Escultura de Jurga Martin
Eu poderia escrever uma poesia exultando a singeleza desta fase linda do ciclo da vida que é a infância, mas neste ano eu decidi falar sobre o que falta às nossas crianças e sobre tudo o que lhes roubamos.
O direito à alimentação saudável lhes é negado. As crianças pobres não têm o que comer. As demais recebem fast food, como prêmio pelas conquistas cotidianas.
O direito à educação de qualidade lhes é negado. As crianças pobres são mal incentivadas, apesar de heróicos professores. As demais recebem uma avalanche de conteúdos segmentados, fracos, em pacotes fechados, sem qualquer flexibilização ao seu modo de aprender. A parcela que se educa é também pelo esforço de heróicos professores e porque nossas crianças são incríveis mesmo.
O direito ao atendimento educacional especializado às crianças com deficiência lhes é negado. Mas para falar sobre isso, teríamos que discutir o conceito de “especializado”, coisa para mais de 500 palavras. Fica para outro dia.
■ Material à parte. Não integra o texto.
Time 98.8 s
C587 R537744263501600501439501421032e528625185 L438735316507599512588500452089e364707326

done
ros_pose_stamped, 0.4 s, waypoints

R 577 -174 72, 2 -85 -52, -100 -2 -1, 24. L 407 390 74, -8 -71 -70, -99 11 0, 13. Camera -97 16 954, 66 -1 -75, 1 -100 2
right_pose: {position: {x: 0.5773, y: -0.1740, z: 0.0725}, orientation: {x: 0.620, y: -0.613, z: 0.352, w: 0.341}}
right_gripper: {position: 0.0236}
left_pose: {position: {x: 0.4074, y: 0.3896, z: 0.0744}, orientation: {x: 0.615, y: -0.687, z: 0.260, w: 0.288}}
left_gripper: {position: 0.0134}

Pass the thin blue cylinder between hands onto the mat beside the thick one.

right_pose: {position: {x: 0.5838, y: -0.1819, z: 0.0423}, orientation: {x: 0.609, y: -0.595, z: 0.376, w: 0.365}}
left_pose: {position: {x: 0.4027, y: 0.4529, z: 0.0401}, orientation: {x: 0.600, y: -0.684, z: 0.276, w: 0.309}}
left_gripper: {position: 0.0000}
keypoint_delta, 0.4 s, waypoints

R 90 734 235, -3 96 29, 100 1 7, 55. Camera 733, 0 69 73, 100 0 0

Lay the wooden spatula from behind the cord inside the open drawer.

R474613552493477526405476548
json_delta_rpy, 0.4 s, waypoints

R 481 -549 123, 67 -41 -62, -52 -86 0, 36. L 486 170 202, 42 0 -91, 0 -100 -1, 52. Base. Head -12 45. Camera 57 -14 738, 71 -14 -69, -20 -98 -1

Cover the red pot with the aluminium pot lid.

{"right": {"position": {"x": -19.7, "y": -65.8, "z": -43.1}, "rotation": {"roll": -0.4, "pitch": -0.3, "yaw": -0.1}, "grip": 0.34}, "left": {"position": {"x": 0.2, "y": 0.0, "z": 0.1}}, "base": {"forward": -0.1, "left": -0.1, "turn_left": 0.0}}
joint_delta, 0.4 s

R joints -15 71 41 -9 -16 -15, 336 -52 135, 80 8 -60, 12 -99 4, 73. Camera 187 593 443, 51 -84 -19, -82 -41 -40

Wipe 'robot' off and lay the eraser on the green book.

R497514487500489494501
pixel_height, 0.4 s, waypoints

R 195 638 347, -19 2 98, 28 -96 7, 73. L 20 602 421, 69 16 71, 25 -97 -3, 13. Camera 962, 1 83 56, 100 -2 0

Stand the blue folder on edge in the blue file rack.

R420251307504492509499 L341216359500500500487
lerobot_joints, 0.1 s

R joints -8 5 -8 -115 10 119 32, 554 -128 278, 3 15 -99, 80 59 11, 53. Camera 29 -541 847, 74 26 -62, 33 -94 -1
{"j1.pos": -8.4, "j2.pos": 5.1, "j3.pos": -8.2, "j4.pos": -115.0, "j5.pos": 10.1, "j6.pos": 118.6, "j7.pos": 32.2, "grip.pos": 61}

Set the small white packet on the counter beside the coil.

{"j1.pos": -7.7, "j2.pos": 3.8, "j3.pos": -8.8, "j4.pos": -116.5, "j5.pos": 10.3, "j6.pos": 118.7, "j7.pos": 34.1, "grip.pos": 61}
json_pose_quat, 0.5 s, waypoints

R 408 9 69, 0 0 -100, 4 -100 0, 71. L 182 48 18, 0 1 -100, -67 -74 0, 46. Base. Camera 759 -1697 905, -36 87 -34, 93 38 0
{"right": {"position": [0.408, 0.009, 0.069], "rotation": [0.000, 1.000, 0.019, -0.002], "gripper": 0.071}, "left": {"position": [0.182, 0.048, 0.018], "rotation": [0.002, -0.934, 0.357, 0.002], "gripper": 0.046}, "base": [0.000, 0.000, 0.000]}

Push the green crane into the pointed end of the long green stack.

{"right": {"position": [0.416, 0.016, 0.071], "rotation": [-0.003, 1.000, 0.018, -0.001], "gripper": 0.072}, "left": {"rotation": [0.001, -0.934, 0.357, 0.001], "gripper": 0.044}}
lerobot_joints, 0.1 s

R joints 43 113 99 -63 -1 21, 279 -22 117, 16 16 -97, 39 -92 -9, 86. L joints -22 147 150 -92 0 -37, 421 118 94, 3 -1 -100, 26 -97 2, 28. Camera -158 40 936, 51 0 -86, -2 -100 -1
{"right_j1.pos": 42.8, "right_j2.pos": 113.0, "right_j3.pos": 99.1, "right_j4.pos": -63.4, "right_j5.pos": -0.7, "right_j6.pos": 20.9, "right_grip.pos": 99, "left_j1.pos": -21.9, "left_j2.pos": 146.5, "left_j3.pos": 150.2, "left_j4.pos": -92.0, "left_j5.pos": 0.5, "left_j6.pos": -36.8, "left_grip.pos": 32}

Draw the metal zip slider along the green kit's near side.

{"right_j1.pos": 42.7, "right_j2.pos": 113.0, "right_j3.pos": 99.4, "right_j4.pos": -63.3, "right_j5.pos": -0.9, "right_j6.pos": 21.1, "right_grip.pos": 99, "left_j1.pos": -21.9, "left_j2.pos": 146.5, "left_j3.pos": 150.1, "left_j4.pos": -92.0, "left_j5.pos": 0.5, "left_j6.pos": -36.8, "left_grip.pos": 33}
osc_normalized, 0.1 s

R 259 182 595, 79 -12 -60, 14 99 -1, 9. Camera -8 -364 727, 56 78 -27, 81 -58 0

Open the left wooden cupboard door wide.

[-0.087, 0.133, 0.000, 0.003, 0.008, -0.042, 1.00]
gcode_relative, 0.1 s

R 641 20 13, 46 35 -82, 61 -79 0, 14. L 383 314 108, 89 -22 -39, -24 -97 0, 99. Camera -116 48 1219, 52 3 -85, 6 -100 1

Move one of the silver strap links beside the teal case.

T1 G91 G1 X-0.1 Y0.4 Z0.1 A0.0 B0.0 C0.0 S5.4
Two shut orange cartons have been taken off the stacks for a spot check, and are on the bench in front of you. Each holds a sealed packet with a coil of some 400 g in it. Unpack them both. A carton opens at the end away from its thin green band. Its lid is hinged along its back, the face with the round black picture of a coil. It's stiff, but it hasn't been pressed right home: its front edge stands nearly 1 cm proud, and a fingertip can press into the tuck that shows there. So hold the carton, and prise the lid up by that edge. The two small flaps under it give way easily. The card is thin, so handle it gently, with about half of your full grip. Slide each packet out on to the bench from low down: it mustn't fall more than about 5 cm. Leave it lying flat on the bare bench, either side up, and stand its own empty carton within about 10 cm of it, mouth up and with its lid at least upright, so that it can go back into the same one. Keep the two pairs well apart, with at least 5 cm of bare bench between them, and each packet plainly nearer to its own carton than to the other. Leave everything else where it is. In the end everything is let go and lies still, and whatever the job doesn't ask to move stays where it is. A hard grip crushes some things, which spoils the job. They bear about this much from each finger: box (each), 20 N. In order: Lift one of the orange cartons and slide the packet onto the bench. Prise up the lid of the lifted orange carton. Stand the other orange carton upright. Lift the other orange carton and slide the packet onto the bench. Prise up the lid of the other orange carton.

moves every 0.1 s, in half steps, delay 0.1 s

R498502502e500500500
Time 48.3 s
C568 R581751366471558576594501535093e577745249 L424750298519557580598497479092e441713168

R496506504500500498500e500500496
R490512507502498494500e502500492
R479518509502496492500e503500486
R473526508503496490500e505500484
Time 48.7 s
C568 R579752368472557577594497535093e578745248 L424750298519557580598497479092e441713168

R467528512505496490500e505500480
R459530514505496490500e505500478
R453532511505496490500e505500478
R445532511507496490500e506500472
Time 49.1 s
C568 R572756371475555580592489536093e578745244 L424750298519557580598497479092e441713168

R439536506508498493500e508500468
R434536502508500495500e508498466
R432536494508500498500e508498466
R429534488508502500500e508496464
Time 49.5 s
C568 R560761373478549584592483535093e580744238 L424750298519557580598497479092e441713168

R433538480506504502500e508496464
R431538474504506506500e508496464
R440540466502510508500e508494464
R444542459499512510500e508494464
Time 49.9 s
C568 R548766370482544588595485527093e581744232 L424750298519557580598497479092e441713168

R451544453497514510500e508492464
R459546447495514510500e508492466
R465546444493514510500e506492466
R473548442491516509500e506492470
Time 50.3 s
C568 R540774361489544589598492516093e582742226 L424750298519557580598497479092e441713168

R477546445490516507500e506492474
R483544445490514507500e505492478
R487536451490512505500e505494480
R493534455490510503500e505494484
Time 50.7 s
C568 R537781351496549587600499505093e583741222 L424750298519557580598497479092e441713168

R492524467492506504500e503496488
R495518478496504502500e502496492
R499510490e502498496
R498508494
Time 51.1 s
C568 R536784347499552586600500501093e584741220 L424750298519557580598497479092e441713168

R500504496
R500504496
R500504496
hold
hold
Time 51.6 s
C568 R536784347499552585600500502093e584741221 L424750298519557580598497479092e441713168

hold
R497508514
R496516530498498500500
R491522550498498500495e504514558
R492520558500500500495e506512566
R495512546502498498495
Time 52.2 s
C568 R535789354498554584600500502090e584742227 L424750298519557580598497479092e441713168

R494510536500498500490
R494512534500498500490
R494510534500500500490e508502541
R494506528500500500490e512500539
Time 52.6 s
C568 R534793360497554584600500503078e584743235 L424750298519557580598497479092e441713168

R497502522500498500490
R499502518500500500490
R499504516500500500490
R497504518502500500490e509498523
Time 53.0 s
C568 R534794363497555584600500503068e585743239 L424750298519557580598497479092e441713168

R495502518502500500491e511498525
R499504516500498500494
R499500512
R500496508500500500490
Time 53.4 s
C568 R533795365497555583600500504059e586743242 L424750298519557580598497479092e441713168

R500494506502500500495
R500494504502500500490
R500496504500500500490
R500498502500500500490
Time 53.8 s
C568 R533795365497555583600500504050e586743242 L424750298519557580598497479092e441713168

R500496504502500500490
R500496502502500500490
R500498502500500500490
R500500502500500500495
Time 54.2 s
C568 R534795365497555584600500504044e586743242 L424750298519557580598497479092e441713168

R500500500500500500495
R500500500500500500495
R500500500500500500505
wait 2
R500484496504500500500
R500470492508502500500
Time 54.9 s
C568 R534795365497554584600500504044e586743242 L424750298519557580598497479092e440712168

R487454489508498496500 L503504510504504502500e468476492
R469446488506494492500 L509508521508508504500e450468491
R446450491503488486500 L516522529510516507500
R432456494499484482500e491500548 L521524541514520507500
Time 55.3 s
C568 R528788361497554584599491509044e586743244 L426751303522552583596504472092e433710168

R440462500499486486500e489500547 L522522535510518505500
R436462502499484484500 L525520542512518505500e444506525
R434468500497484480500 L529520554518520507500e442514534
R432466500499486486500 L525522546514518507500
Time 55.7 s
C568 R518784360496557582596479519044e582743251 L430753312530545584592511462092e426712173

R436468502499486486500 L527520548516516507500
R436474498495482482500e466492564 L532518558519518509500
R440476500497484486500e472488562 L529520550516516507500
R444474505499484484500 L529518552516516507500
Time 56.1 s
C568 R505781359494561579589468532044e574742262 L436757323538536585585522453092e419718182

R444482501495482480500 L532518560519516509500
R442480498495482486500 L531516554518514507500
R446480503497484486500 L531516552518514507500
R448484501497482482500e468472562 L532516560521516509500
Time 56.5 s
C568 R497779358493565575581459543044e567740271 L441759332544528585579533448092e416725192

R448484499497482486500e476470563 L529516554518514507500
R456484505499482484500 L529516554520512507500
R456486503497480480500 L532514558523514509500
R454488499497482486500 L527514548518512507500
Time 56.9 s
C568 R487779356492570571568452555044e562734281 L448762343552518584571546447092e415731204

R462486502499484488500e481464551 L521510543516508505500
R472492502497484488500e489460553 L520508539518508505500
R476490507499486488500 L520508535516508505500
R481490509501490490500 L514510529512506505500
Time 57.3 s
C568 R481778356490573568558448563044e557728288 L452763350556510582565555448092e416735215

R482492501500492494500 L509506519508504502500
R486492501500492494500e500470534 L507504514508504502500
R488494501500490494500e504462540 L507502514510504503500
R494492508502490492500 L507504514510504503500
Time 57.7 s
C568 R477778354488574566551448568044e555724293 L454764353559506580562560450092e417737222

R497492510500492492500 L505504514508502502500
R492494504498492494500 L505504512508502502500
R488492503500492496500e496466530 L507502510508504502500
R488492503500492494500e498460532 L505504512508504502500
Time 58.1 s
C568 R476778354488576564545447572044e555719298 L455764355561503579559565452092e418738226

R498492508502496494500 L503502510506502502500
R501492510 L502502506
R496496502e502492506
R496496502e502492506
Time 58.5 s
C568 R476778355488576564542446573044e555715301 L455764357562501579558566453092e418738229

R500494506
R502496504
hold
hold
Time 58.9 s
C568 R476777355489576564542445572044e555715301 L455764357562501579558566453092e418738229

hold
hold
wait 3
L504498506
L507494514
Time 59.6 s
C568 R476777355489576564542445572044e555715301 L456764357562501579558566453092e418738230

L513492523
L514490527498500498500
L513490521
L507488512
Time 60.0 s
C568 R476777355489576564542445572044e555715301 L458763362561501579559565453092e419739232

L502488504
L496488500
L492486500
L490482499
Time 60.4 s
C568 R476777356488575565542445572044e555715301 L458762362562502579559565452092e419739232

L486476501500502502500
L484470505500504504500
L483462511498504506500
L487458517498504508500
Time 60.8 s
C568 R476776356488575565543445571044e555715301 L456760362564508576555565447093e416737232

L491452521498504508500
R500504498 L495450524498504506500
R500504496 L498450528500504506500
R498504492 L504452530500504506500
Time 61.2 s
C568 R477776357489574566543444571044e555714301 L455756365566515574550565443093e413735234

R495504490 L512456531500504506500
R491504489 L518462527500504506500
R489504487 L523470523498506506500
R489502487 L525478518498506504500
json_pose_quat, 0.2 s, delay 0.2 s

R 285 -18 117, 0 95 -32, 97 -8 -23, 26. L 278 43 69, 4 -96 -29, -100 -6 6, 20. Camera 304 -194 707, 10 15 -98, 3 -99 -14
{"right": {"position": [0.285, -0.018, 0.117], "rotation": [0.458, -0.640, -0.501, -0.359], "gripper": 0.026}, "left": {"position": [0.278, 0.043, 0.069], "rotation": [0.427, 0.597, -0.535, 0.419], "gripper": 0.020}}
O direito à opinião e expressão lhes é negado. Quando as crianças falam, elas pouco são ouvidas. Conversa em sala de aula é sempre sinal de bagunça. Raramente há espaço para o diálogo e o debate de ideias. Em síntese, as crianças que falam não são ouvidas. As crianças que não falam são ignoradas em suas necessidades mais básicas e nunca têm acesso a uma via alternativa de comunicação. O que eu assisto semanalmente é uma negligência desmedida ao direito da criança de se comunicar.
O direito à proteção lhes é negado. Nossas crianças são violentadas de muitas maneiras. Nossas meninas não são comemoradas quando nascem e após poucos anos são violadas pelos parentes mais próximos. Nossos meninos aprendem a conter o choro, apesar das feridas e da dor. Nossas crianças vivem na beira da estrada, têm criminosos como modelo e brincam com armas de fogo. Elas presenciam na própria casa o pior que exala de nós e são reprimidas a desenhar para que a casa permaneça como a foto da revista.
Não se trata do que o dinheiro dos pais pode comprar. Os maus tratos se esgueiram dissimulados pela capa do status elevado e se arreganham na periferia onde impera o “salve-se quem puder”.
A obrigação de zelar por esta e aquela criança é nossa. Temos todos a responsabilidade, o compromisso com a vida de cada criança brasileira. Furtamo-nos de lutar pela criança que passa ao nosso lado na rua, com roupas rasgadas e também pela criança cheirosa de família abastada que fecha os ouvidos ao que ela diz. Crianças são usadas e abusadas para satisfazer os desejos dos adultos. Não importa se o abuso é sexual ou não… ainda assim é estupro. Crianças fazem o que os adultos querem e os adultos se eximem de tomar decisões e guiar, com respeito à liberdade e aos seus direitos, a vida frágil que se inicia. Ignoramos cotidianamente as pequenas e as grandes violências.
O meu recado final é de que cuidar das nossas crianças é um dever meu, seu, do seu vizinho, da professora, do síndico, do médico, da moça que me vende cosmético, dos ministros, do presidente.
Cuidar não é reproduzir a ação da modinha do Face, ou o que a mídia, suja e mercantilista já nos disciplinou a fazer. Muito menos, deixar-se guiar pelo que a criança acha que é bom para ela, que não tem domínio de si nem dos perigos deste mundo cada vez mais insano.
Nós podemos fazer mais pelas nossas crianças, não importa o quanto incrível você ou eu nos julguemos.